Resolving moral injury: dealing with fallout from the war in Afghanistan

By CH (Maj.) Stephan BuchananOctober 4, 2021

CH (Maj.) Stephan Buchanan, a chaplain and the deputy chief of the Department of Ministry & Pastoral Care at Madigan Army Medical Center, is part of a team that is ready to welcome anyone seeking support. The DMPC office is in the hallway behind...
CH (Maj.) Stephan Buchanan, a chaplain and the deputy chief of the Department of Ministry & Pastoral Care at Madigan Army Medical Center, is part of a team that is ready to welcome anyone seeking support. The DMPC office is in the hallway behind the chapel on the first floor of the hospital tower. Buchanan deployed to both Afghanistan and Iraq in the late 2000’s. Like all chaplains who work in a hospital, he has completed the year-long training called clinical pastoral education. U.S. Army photo taken September 9, by Kirstin Grace-Simons. (Photo Credit: U.S. Army) VIEW ORIGINAL

MADIGAN ARMY MEDICAL CENTER, Joint Base Lewis-McChord, Wash. – I deployed for 15 months in 2008 and 2009. While there, traveling throughout the battle space, I relied on local nationals and interpreters to get me in; I don’t speak Pashto or Dari. In exchange for that, we told them – not just me – we told them, that after doing this, you can come to America. Fast forward over a decade later, we withdraw. No one that I know personally, but nonetheless, local nationals who helped Americans, who were given that same promise, are left behind. You hear stories of the Taliban executing them. So, with that, many service members, me included, feel a sense of guilt with that and what do we call that? We call that moral injury.

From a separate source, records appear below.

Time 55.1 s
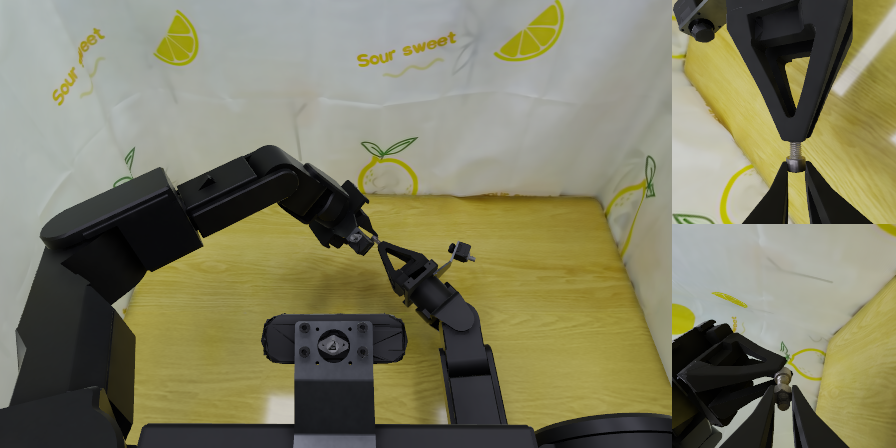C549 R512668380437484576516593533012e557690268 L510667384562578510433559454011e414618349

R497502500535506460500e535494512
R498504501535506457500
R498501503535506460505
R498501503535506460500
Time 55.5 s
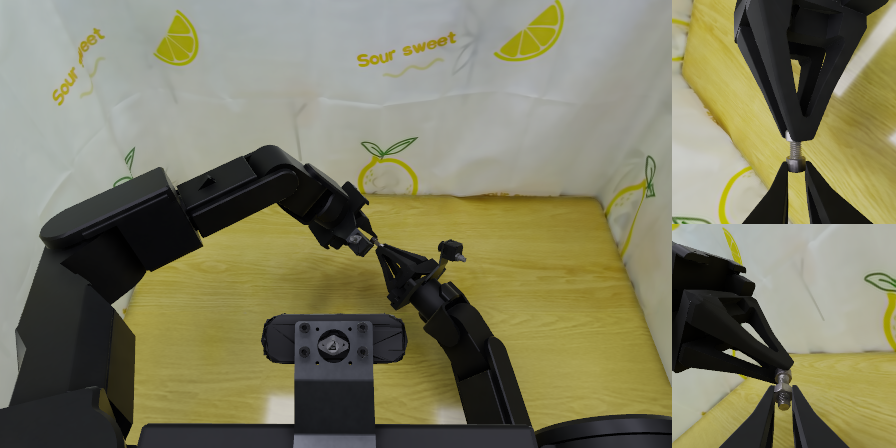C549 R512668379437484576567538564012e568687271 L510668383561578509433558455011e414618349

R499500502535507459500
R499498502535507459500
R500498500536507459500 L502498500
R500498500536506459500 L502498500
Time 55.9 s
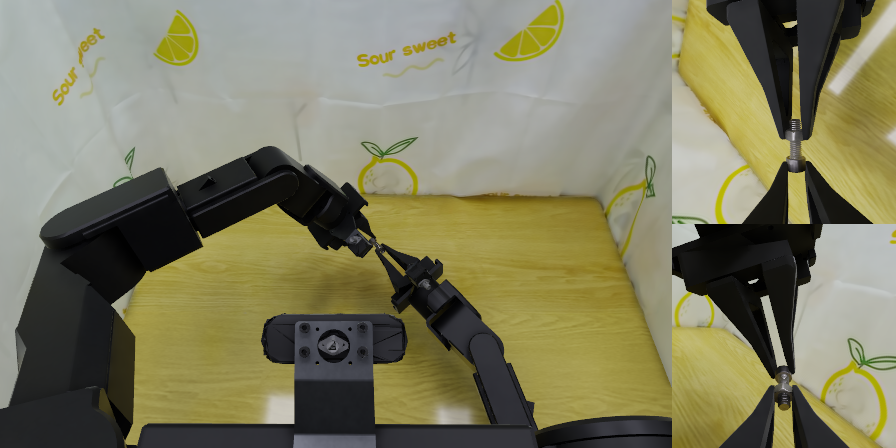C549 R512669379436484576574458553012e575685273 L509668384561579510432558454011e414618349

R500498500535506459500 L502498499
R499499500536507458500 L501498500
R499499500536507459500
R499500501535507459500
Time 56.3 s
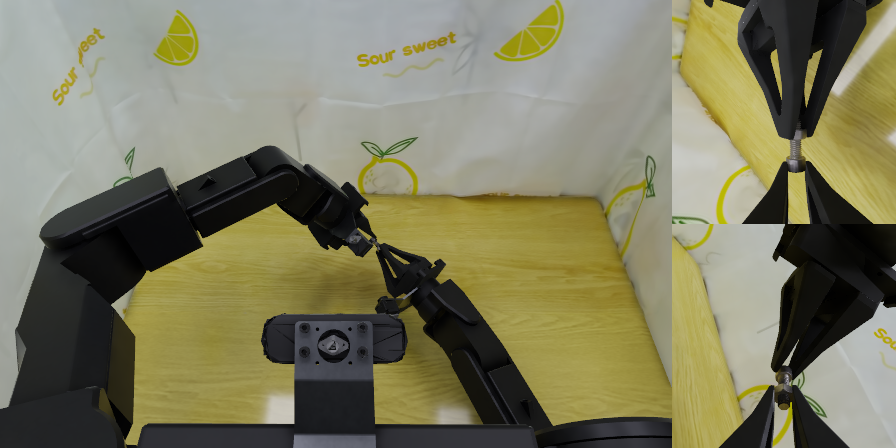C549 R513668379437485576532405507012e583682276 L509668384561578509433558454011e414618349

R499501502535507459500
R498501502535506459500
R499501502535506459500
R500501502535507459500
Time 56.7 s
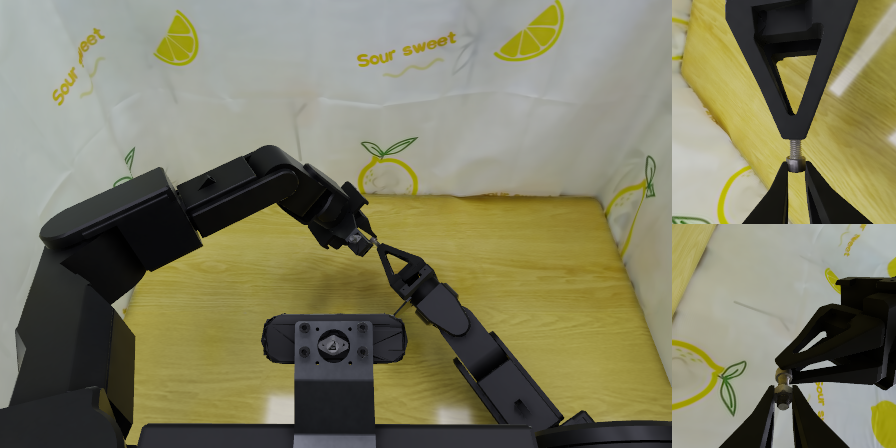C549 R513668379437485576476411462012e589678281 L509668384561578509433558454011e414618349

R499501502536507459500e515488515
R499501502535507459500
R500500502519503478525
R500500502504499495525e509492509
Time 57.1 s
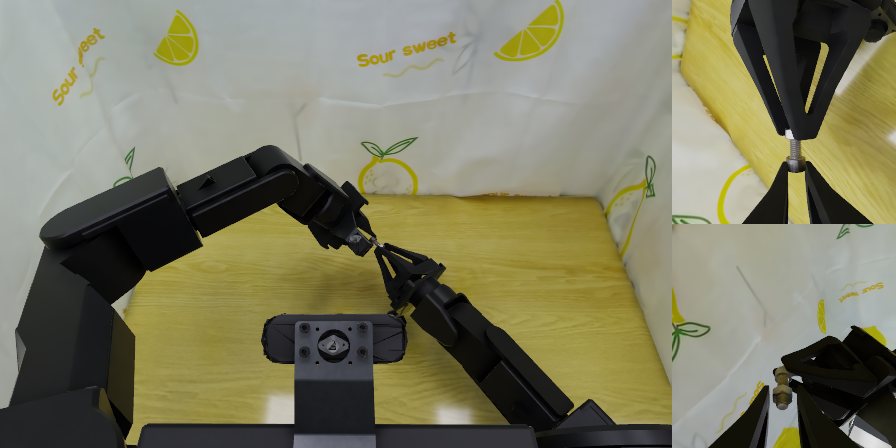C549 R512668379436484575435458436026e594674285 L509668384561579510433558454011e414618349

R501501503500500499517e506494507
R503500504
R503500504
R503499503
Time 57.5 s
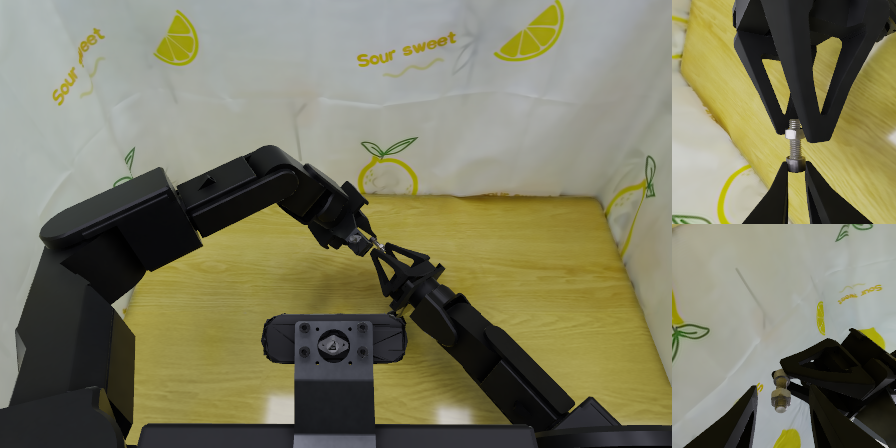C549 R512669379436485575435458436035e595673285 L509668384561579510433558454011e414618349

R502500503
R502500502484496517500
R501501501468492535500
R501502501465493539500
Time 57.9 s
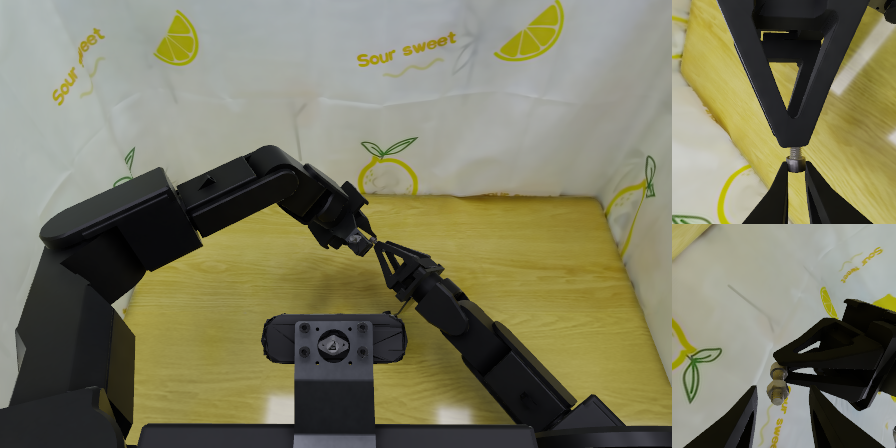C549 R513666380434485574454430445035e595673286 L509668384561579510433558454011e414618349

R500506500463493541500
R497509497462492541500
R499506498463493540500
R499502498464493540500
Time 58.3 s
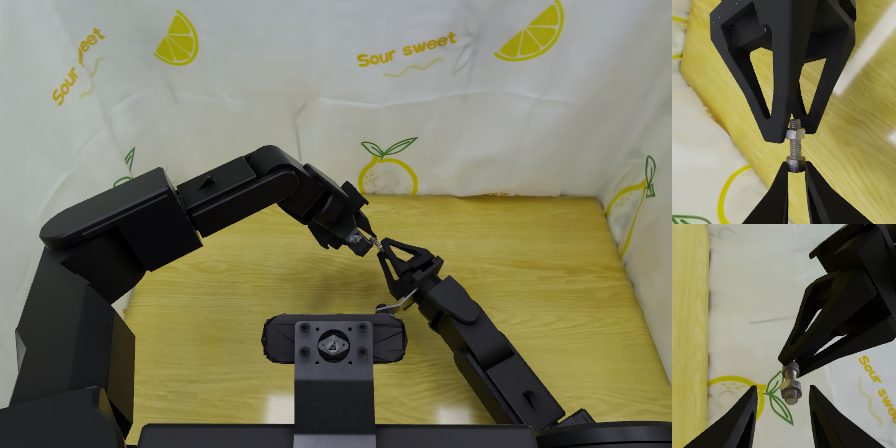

What is moral injury? The damage done to one’s conscience or moral compass when a person perpetrates or witnesses or fails to prevent acts that transgress against one’s own moral fiber or ethical code of conduct or values. So, we make a promise – we will make your life better, you can come to America – and not only is that broken, but you and your family very well could die for doing this.

What are some examples of things that can cause moral injury?

- Using deadly force in combat or while in combat causing the harm or death of civilians or women and children.

- Giving orders in combat that result in the death of a service member, someone that’s under your charge.

- Freezing with fear, because combat is a scary place and you never know what you’re going to do – no one does. Freezing with fear and failing to provide medical help to a person to the left or right and maybe they die.

- Returning home from a deployment and hearing of executions of those who cooperated with you – local nationals – whether it’s right away or, in this case, a decade later, much like what’s happening now.

What are the consequences of moral injury?

A moral injury can lead to serious distress, depression and suicidality. It can take the life of those who are suffering from it, both literally and figuratively. It can debilitate people, preventing them from living a full and healthy life. Moral injury is damage done to one’s soul. So, you can’t see it. But, you can see signs of it.

What does it look like?

It often looks like grief, shame and outrage. People lose trust in themselves and their moral foundations, their relationships might be disrupted. They can’t trust others not to judge them. People might self-isolate or self-medicate with drugs or alcohol, causing both physical and relational issues that very well can quickly lead to depression and suicide ideation/suicidality.

What should we do about moral injury?

First, is to acknowledge it in the same way, much like we acknowledge physical and mental trauma. Then, what do we do? In the military, chaplains and counselors are often the front line in addressing moral injury. The Madigan Department of Ministry and Pastoral Care is here to serve you. When you talk to a military chaplain, your session is privileged and confidential. This level of privileged communication and confidentiality is only afforded to military chaplains. Anything and everything you say as a matter of conscience is confidential. Chaplains are the only profession that are not mandated reporters – the whole hospital is, we are not. That is true regardless of what is said. Military chaplains are the only ones who can have that kind of communication, and that is all military chaplains.

Help and recovery start with acknowledging you need help and then asking for help. And then we’re here to help you.